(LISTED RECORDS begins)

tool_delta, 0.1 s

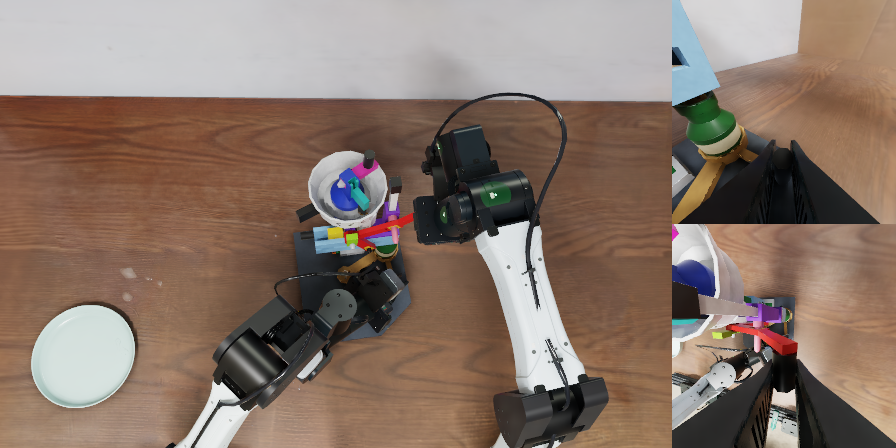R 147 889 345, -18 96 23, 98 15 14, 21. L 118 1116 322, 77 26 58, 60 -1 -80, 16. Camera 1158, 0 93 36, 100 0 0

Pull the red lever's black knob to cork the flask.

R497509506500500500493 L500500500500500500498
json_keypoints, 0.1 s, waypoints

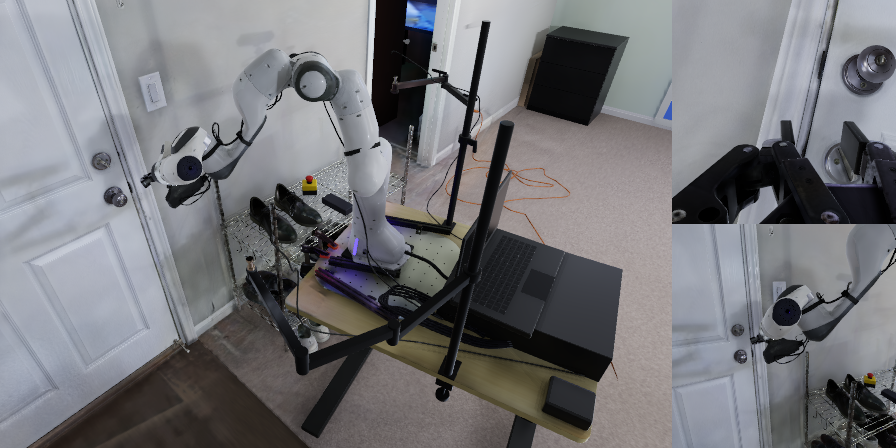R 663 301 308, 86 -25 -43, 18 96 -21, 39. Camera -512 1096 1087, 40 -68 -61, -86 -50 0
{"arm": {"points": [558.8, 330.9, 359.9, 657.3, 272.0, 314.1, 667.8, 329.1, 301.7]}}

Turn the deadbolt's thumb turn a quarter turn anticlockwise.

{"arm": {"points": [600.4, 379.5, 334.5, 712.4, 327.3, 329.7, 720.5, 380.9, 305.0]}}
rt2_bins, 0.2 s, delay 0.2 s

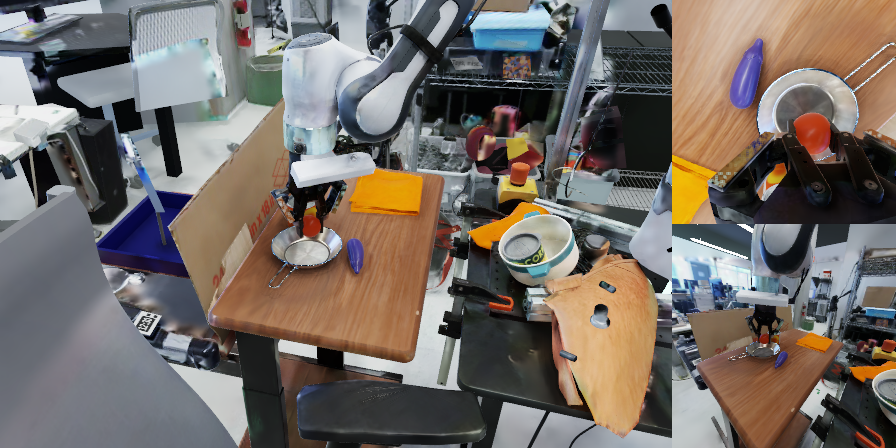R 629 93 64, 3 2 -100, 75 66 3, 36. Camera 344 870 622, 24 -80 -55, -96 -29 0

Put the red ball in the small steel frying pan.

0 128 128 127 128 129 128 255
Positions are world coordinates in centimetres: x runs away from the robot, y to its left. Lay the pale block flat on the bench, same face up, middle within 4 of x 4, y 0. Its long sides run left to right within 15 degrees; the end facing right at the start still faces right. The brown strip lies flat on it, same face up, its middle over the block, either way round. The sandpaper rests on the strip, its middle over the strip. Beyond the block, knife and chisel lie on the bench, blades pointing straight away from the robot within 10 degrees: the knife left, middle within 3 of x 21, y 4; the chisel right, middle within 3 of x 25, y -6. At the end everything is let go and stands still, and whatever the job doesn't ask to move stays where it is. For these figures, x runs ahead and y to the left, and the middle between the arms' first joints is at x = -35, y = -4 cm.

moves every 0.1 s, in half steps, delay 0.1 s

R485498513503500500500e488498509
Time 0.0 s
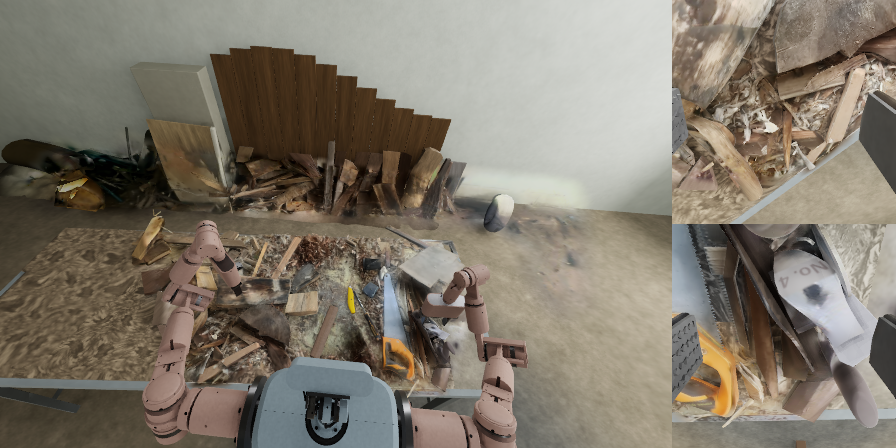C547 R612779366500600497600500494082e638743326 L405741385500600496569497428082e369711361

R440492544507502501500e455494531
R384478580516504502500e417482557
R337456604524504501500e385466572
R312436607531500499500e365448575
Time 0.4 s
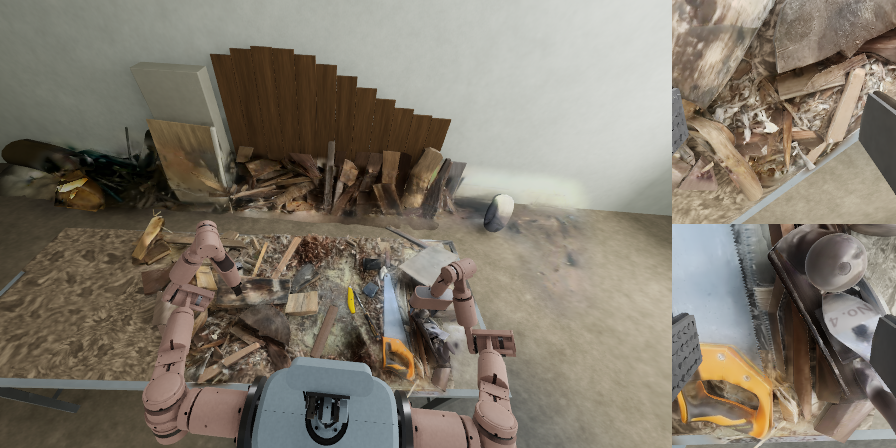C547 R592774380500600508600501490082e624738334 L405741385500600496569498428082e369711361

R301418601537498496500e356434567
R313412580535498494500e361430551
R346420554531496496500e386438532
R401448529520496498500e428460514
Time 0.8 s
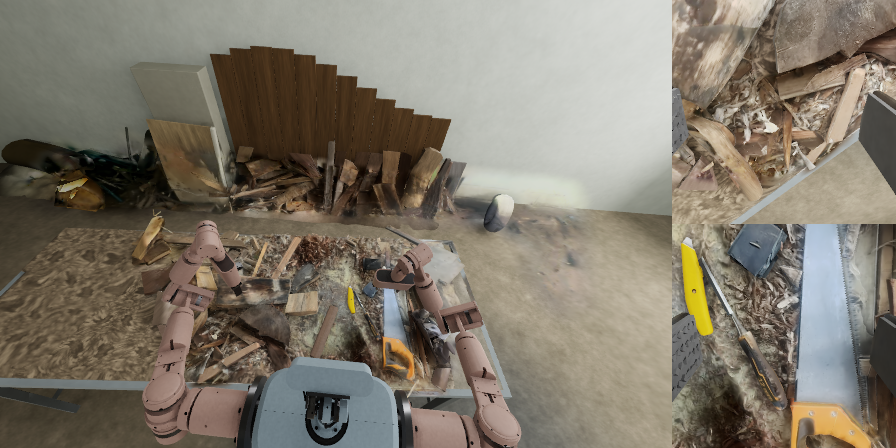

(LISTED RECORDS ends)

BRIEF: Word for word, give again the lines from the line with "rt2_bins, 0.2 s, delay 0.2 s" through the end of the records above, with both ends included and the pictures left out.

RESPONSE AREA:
rt2_bins, 0.2 s, delay 0.2 s

R 629 93 64, 3 2 -100, 75 66 3, 36. Camera 344 870 622, 24 -80 -55, -96 -29 0

Put the red ball in the small steel frying pan.

0 128 128 127 128 129 128 255
Positions are world coordinates in centimetres: x runs away from the robot, y to its left. Lay the pale block flat on the bench, same face up, middle within 4 of x 4, y 0. Its long sides run left to right within 15 degrees; the end facing right at the start still faces right. The brown strip lies flat on it, same face up, its middle over the block, either way round. The sandpaper rests on the strip, its middle over the strip. Beyond the block, knife and chisel lie on the bench, blades pointing straight away from the robot within 10 degrees: the knife left, middle within 3 of x 21, y 4; the chisel right, middle within 3 of x 25, y -6. At the end everything is let go and stands still, and whatever the job doesn't ask to move stays where it is. For these figures, x runs ahead and y to the left, and the middle between the arms' first joints is at x = -35, y = -4 cm.

moves every 0.1 s, in half steps, delay 0.1 s

R485498513503500500500e488498509
Time 0.0 s
C547 R612779366500600497600500494082e638743326 L405741385500600496569497428082e369711361

R440492544507502501500e455494531
R384478580516504502500e417482557
R337456604524504501500e385466572
R312436607531500499500e365448575
Time 0.4 s
C547 R592774380500600508600501490082e624738334 L405741385500600496569498428082e369711361

R301418601537498496500e356434567
R313412580535498494500e361430551
R346420554531496496500e386438532
R401448529520496498500e428460514
Time 0.8 s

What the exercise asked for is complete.